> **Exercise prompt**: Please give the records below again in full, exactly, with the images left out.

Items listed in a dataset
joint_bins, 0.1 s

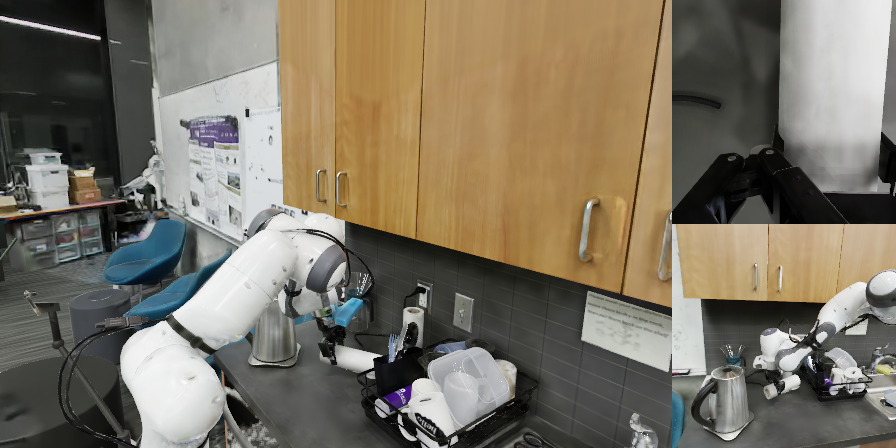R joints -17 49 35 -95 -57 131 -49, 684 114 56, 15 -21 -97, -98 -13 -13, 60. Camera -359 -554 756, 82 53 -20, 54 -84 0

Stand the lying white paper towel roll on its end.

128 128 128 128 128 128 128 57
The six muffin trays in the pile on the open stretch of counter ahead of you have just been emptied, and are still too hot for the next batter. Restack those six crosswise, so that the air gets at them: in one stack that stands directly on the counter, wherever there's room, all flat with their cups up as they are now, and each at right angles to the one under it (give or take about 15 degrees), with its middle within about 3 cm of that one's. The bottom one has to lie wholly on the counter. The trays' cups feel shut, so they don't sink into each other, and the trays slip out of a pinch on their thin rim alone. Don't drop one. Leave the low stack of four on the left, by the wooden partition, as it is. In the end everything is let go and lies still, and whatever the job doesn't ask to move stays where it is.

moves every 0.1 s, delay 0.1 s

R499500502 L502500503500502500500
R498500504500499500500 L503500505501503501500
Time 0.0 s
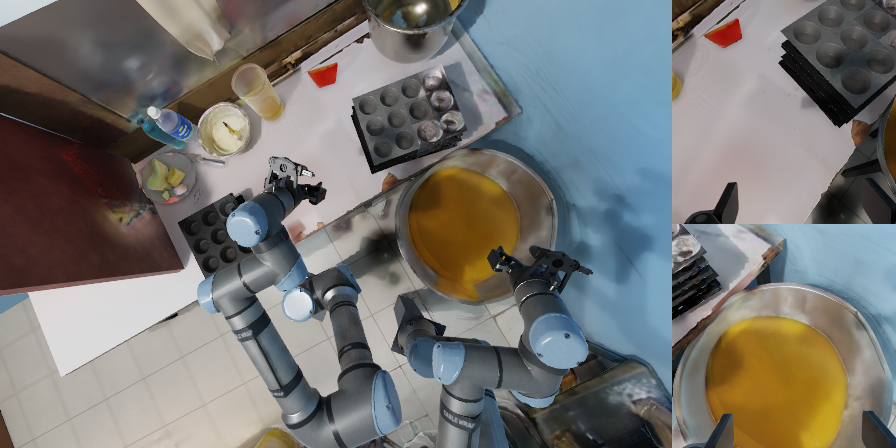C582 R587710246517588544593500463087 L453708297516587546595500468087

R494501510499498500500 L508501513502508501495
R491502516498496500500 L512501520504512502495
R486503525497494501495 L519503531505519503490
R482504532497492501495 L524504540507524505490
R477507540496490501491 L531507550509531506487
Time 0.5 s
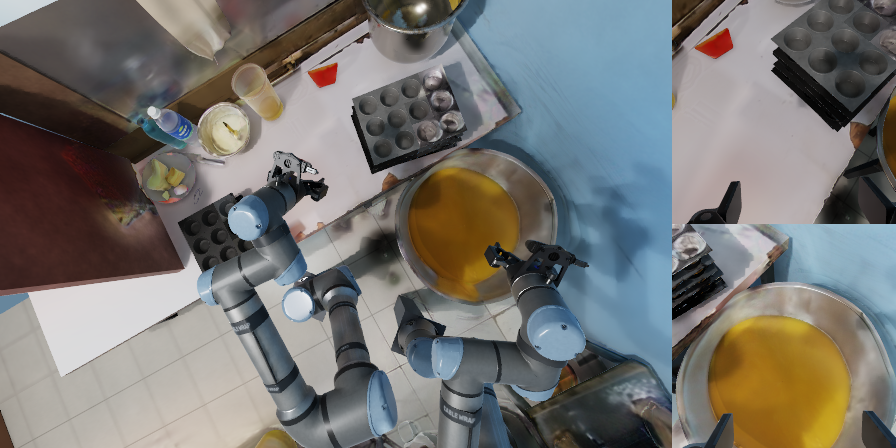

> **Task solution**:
joint_bins, 0.1 s

R joints -17 49 35 -95 -57 131 -49, 684 114 56, 15 -21 -97, -98 -13 -13, 60. Camera -359 -554 756, 82 53 -20, 54 -84 0

Stand the lying white paper towel roll on its end.

128 128 128 128 128 128 128 57
The six muffin trays in the pile on the open stretch of counter ahead of you have just been emptied, and are still too hot for the next batter. Restack those six crosswise, so that the air gets at them: in one stack that stands directly on the counter, wherever there's room, all flat with their cups up as they are now, and each at right angles to the one under it (give or take about 15 degrees), with its middle within about 3 cm of that one's. The bottom one has to lie wholly on the counter. The trays' cups feel shut, so they don't sink into each other, and the trays slip out of a pinch on their thin rim alone. Don't drop one. Leave the low stack of four on the left, by the wooden partition, as it is. In the end everything is let go and lies still, and whatever the job doesn't ask to move stays where it is.

moves every 0.1 s, delay 0.1 s

R499500502 L502500503500502500500
R498500504500499500500 L503500505501503501500
Time 0.0 s
C582 R587710246517588544593500463087 L453708297516587546595500468087

R494501510499498500500 L508501513502508501495
R491502516498496500500 L512501520504512502495
R486503525497494501495 L519503531505519503490
R482504532497492501495 L524504540507524505490
R477507540496490501491 L531507550509531506487
Time 0.5 s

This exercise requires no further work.